Bimerons as Edge states in Thin Magnetic Strips

TL;DR

This paper demonstrates that bimerons can stably propagate in thin magnetic strips under specific conditions, overcoming previous challenges like the bimeron Hall effect, and enabling their potential use in spintronic racetrack memory devices.

Contribution

It introduces a method to stabilize bimeron propagation in ferromagnetic strips by orthogonal alignment of anisotropy and current, preventing annihilation and enabling long-distance transport.

Findings

Stable bimeron propagation achieved below a current threshold.

Orthogonal anisotropy and current prevent bimeron annihilation.

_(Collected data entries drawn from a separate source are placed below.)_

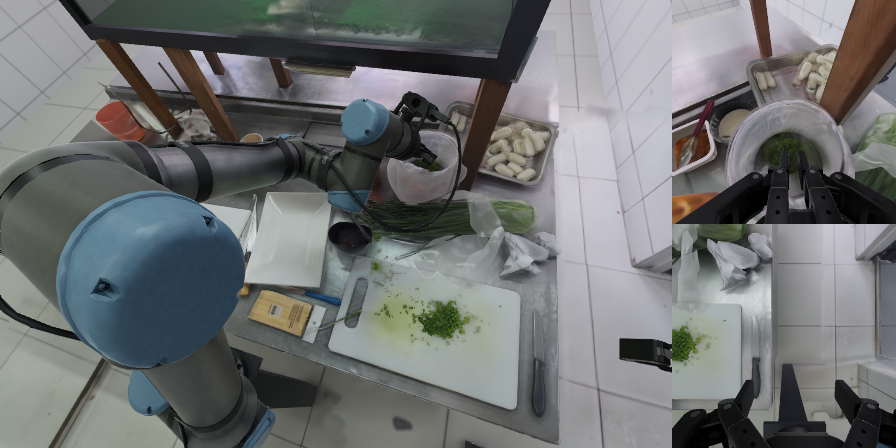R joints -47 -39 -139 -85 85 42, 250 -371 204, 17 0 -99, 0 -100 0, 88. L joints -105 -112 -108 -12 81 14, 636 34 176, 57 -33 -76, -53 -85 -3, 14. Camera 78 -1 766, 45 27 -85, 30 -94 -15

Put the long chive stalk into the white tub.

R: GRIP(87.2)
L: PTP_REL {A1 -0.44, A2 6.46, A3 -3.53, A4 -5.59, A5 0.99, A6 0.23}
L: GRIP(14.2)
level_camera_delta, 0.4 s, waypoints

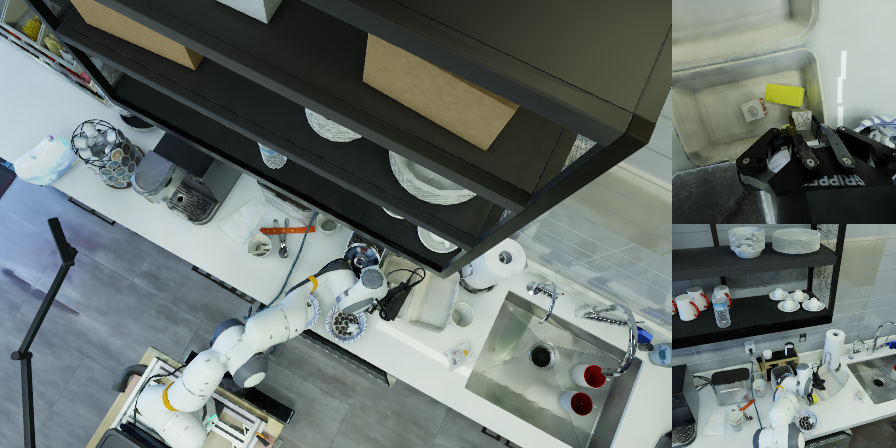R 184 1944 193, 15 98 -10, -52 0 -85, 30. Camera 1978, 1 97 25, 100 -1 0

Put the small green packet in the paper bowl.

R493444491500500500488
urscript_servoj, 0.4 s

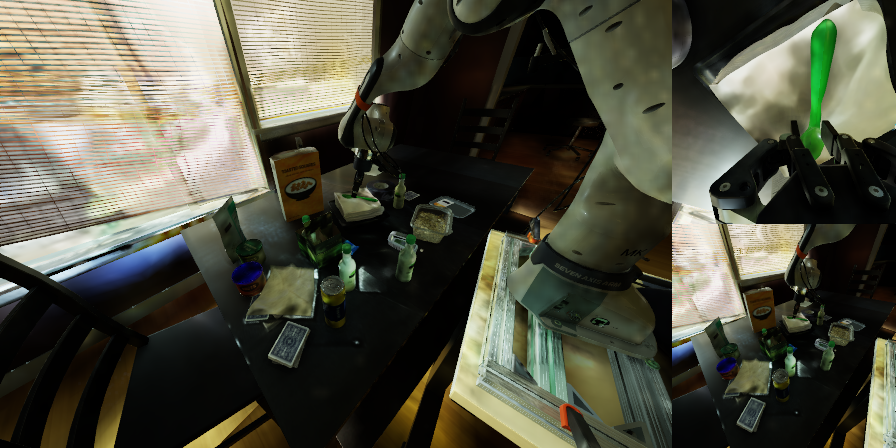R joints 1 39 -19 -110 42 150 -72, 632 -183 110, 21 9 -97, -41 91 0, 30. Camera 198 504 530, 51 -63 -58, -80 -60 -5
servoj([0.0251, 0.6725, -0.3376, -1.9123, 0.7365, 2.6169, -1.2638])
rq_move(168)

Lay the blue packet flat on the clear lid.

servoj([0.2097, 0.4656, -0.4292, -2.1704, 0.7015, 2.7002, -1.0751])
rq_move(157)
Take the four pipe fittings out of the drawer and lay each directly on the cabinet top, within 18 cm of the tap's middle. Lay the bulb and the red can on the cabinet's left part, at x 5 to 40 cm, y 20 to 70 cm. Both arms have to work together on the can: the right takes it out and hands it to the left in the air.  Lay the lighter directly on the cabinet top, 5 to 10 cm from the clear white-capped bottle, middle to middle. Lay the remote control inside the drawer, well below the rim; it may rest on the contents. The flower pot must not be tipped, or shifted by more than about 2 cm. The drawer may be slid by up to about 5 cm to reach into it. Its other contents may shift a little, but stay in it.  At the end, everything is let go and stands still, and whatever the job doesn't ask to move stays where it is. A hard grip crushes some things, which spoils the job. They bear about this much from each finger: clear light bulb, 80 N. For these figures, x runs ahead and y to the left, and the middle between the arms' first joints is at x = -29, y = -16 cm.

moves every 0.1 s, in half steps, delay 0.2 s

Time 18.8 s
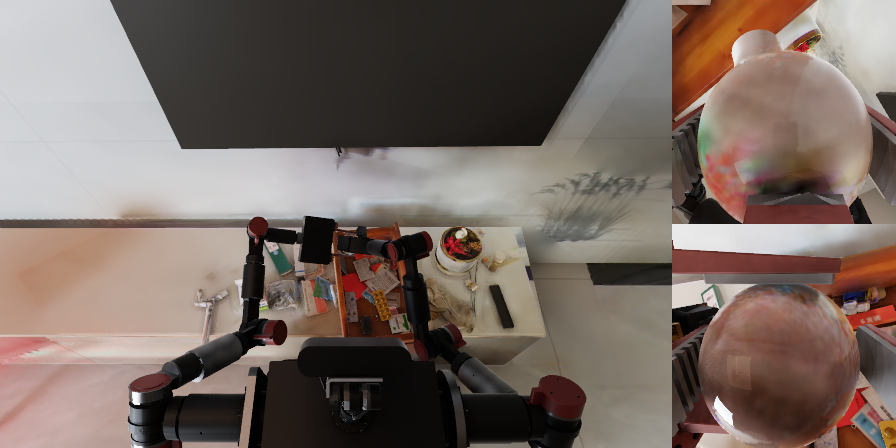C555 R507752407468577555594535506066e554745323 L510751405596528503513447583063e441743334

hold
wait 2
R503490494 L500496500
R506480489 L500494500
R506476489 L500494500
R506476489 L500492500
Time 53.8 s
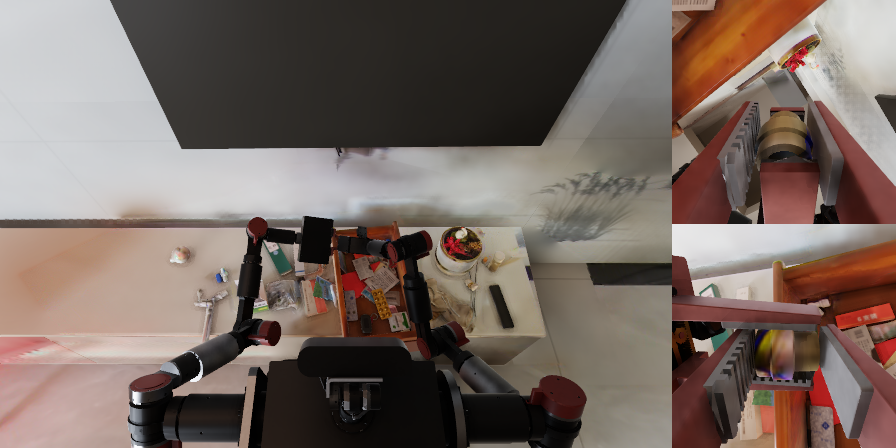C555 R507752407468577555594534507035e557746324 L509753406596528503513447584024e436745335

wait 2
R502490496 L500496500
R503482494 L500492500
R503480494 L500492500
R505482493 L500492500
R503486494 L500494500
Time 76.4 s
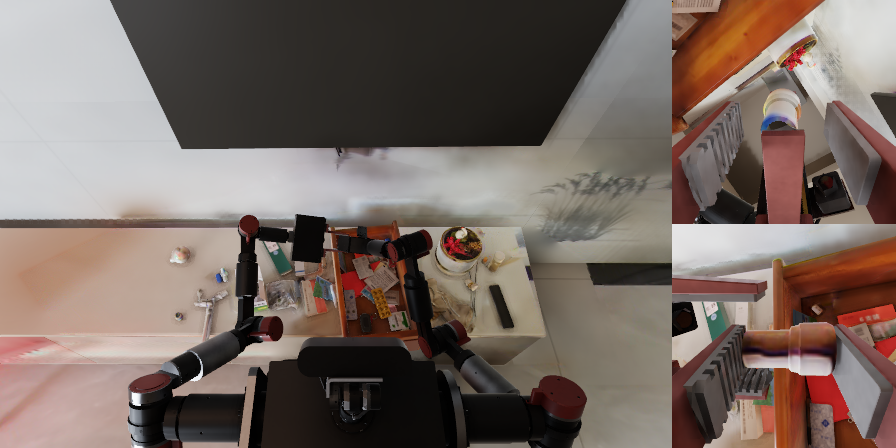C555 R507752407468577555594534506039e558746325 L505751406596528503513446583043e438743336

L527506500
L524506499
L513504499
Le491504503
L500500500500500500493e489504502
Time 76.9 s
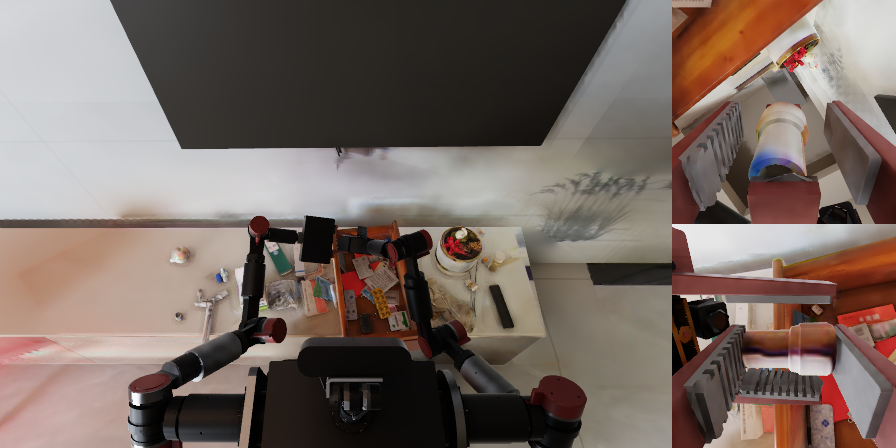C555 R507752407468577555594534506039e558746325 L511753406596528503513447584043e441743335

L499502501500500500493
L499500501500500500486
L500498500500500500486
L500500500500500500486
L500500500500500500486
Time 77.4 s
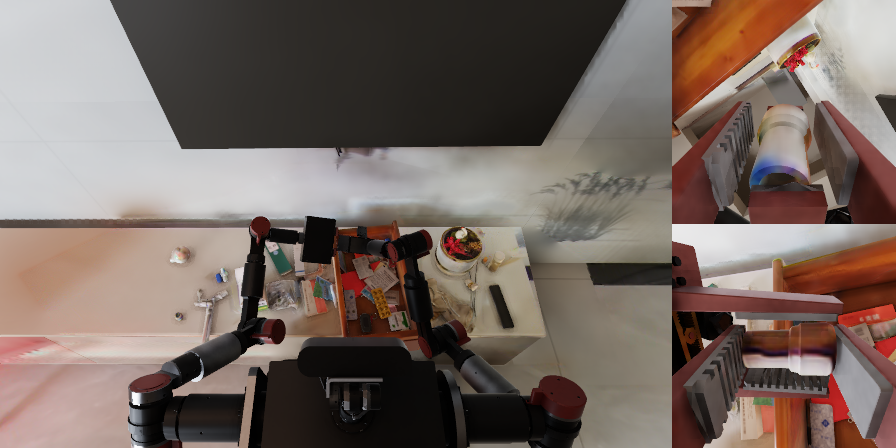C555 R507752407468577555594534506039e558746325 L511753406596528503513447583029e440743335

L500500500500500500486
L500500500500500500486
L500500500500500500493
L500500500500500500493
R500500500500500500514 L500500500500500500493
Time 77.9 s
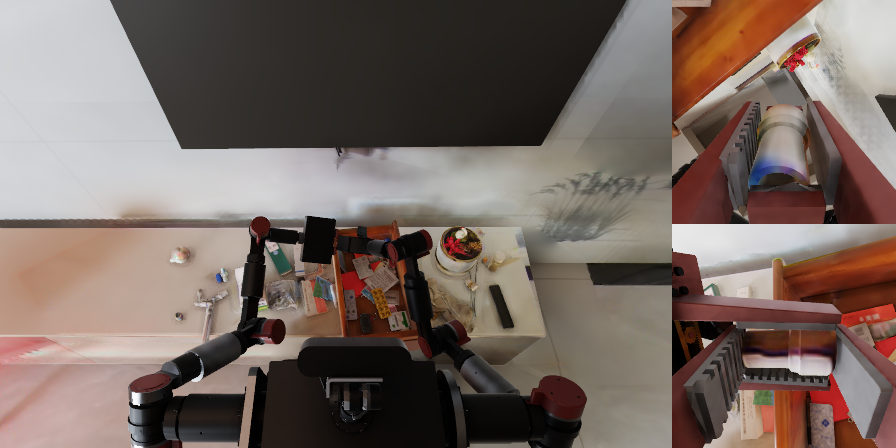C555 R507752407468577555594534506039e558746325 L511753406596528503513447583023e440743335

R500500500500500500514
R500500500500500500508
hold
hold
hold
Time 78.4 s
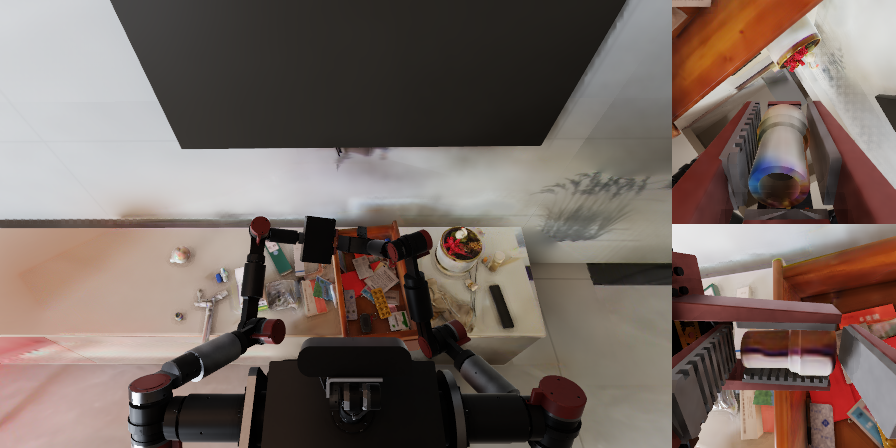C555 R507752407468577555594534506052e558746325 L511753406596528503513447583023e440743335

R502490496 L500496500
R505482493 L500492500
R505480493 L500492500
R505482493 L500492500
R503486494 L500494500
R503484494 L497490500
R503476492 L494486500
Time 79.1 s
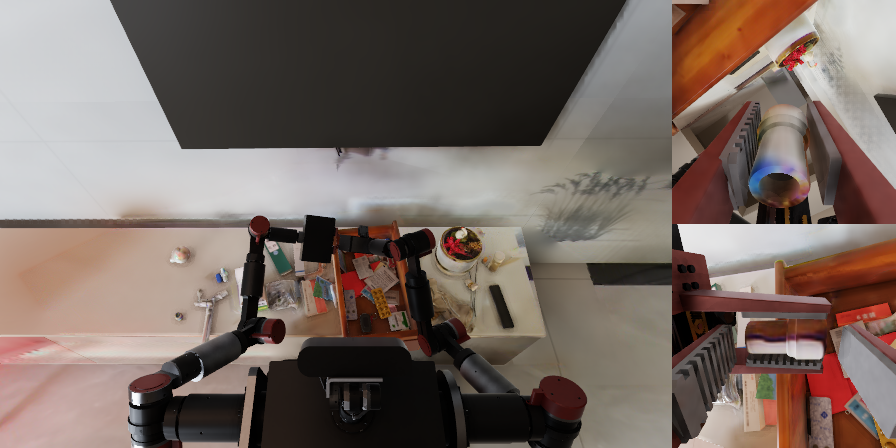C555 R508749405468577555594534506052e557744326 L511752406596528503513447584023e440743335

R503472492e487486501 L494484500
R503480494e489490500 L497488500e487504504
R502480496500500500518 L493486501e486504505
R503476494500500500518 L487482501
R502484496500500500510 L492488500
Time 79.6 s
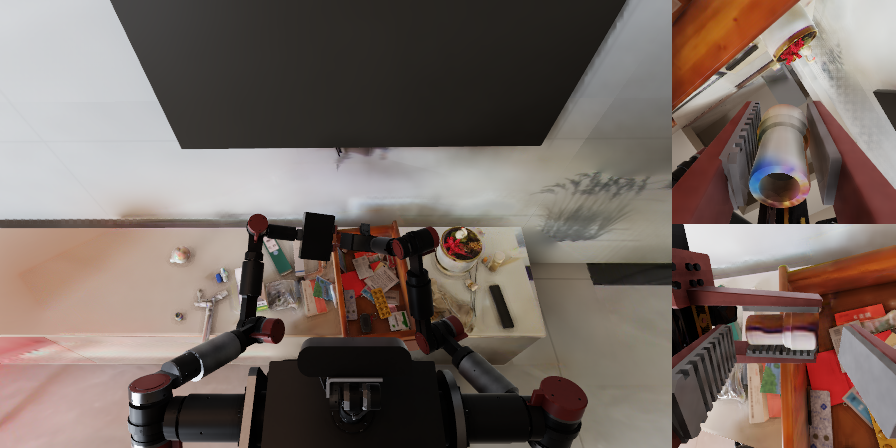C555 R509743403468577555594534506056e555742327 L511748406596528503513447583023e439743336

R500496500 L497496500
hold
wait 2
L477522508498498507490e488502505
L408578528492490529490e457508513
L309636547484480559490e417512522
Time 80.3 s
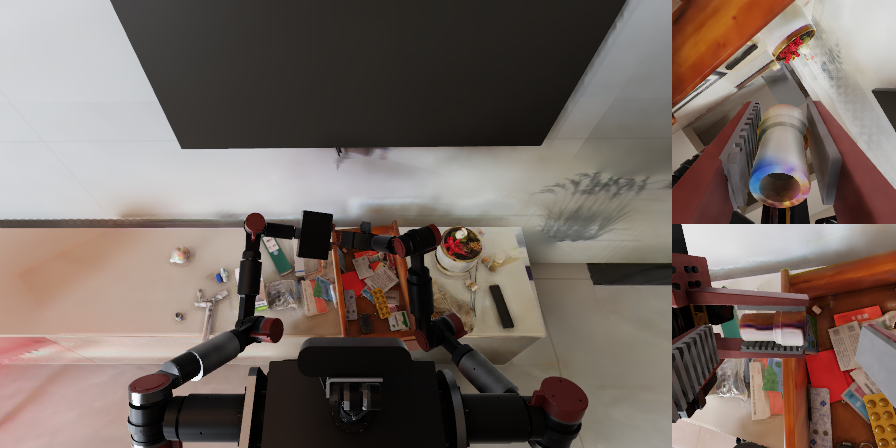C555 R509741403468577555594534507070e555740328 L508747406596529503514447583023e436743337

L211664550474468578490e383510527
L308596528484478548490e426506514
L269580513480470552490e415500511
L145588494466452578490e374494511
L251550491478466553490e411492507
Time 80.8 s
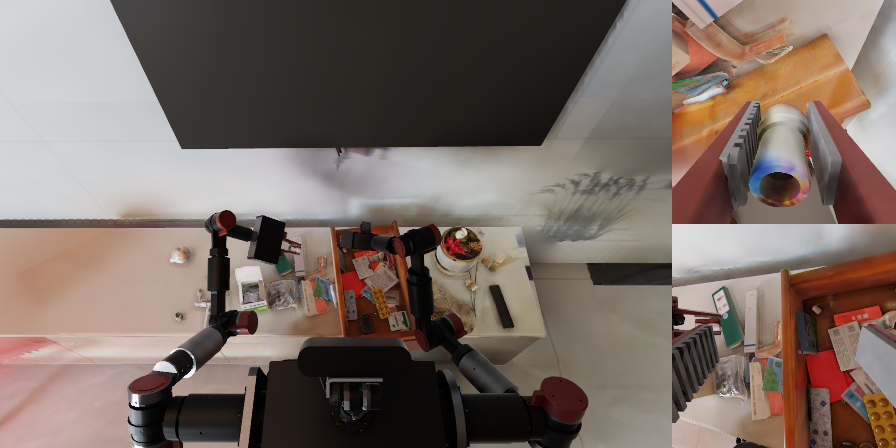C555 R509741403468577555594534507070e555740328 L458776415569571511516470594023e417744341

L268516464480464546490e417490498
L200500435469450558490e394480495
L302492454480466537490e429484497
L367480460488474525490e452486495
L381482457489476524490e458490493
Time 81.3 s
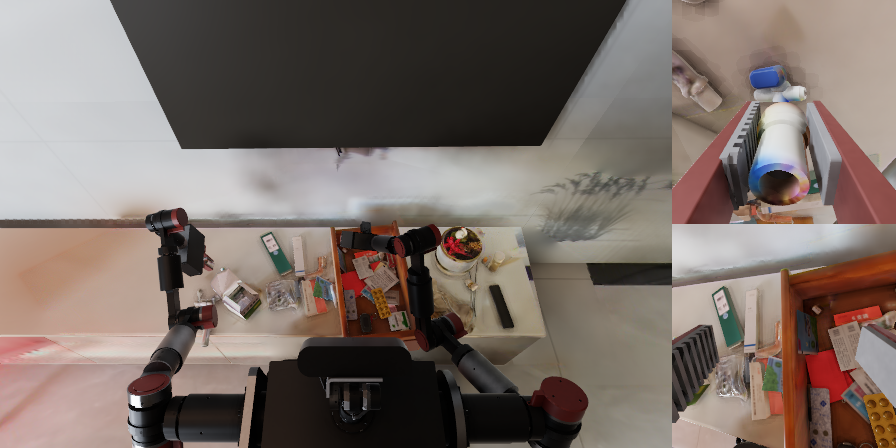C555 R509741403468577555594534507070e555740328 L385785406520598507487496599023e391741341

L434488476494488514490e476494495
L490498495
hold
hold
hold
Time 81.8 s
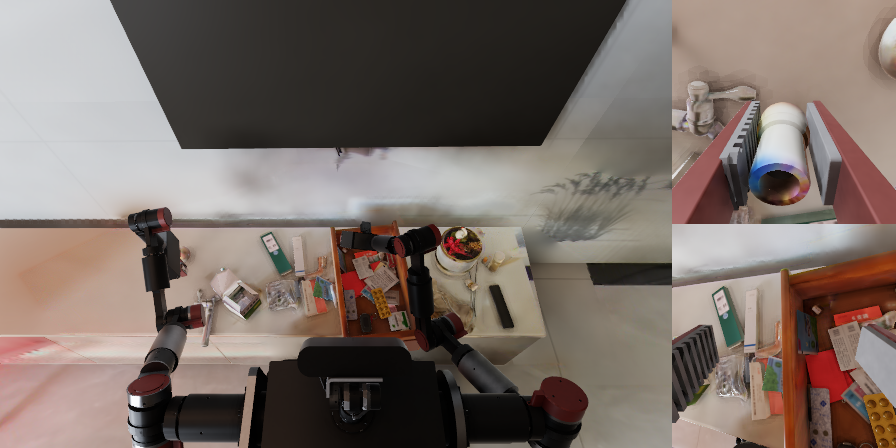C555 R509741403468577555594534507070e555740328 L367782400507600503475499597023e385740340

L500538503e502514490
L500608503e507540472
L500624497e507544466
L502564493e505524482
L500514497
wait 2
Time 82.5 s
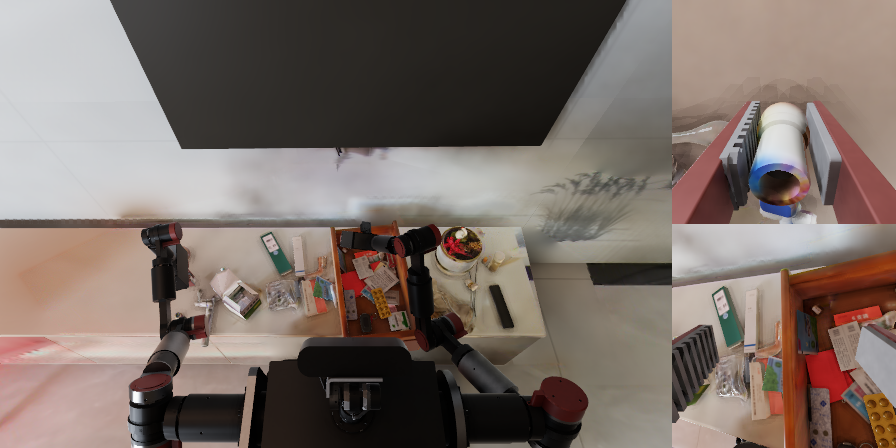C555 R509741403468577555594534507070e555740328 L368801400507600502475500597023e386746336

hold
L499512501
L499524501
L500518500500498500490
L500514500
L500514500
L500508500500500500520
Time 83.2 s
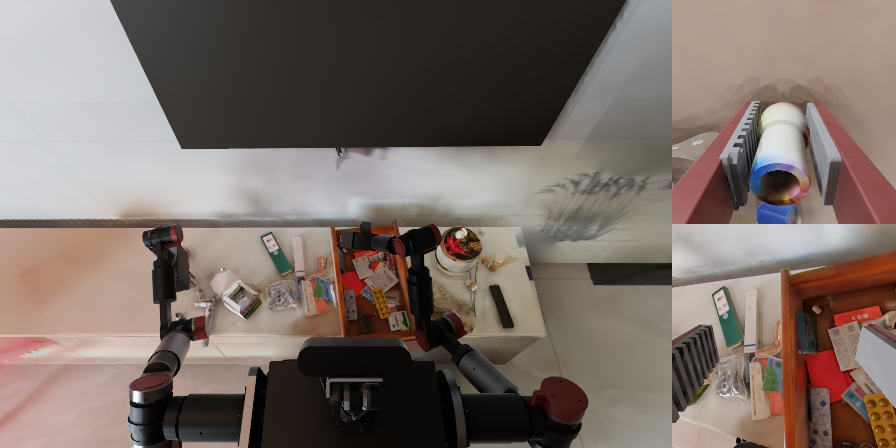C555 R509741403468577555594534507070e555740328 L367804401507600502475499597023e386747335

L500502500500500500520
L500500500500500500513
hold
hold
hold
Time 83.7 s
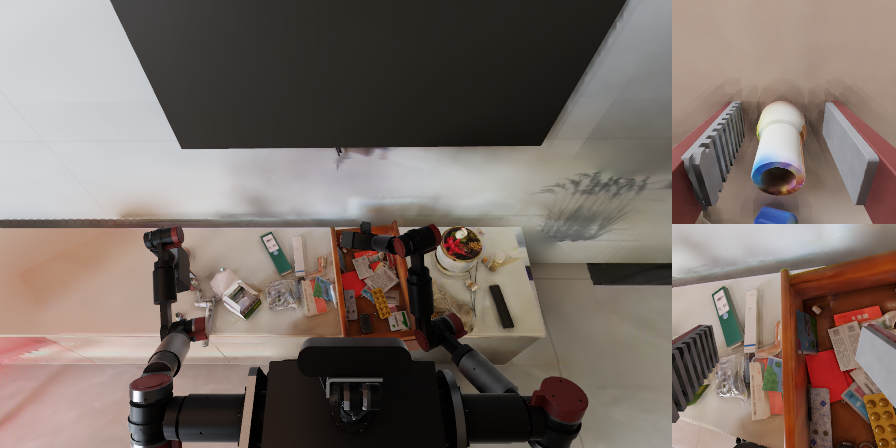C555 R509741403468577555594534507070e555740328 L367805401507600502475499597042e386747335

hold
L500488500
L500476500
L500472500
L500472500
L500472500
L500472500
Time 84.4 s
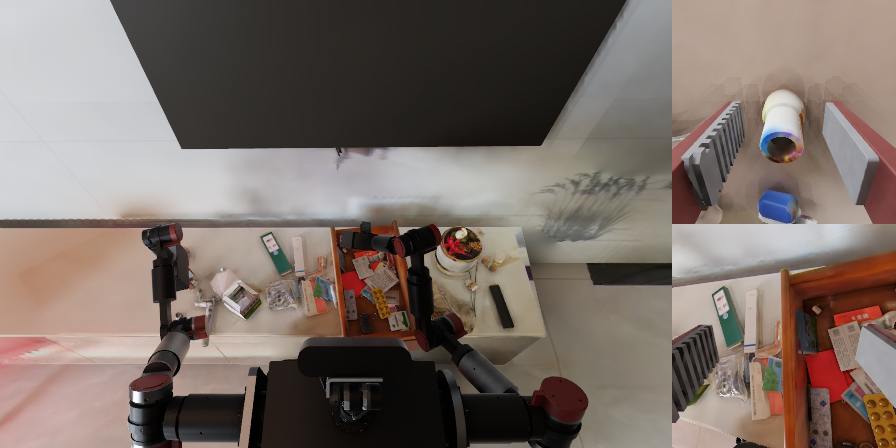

Bimeron chains can move parallel to current flow in bent regions.

Abstract

Magnetic bimerons are potential information carriers in spintronic devices. Bimerons, topologically equivalent to skyrmions, manifest in chiral magnetic systems with in-plane magnetization due to anisotropies or external magnetic fields. Applications demanding their current-driven motion face significant challenges, notably the bimeron Hall effect, which causes transverse movement and annihilation at nanomagnet borders. This study addresses the problem of stabilizing bimeron propagation under current-driven conditions. We demonstrate that bimerons can propagate through thin ferromagnetic strips without annihilation when the easy-axis anisotropy and the electric current are orthogonal. Our findings indicate that below a threshold value of current, the repulsion between the bimeron and the strip boundary allows for stable soliton propagation, even in bent regions. This phenomenon extends to bimeron chains, which propagate parallel to the current flow. By enabling stable long-distance propagation, our results open new avenues for developing bimeron-based racetrack memory devices, enhancing the efficiency and reliability of future spintronic applications.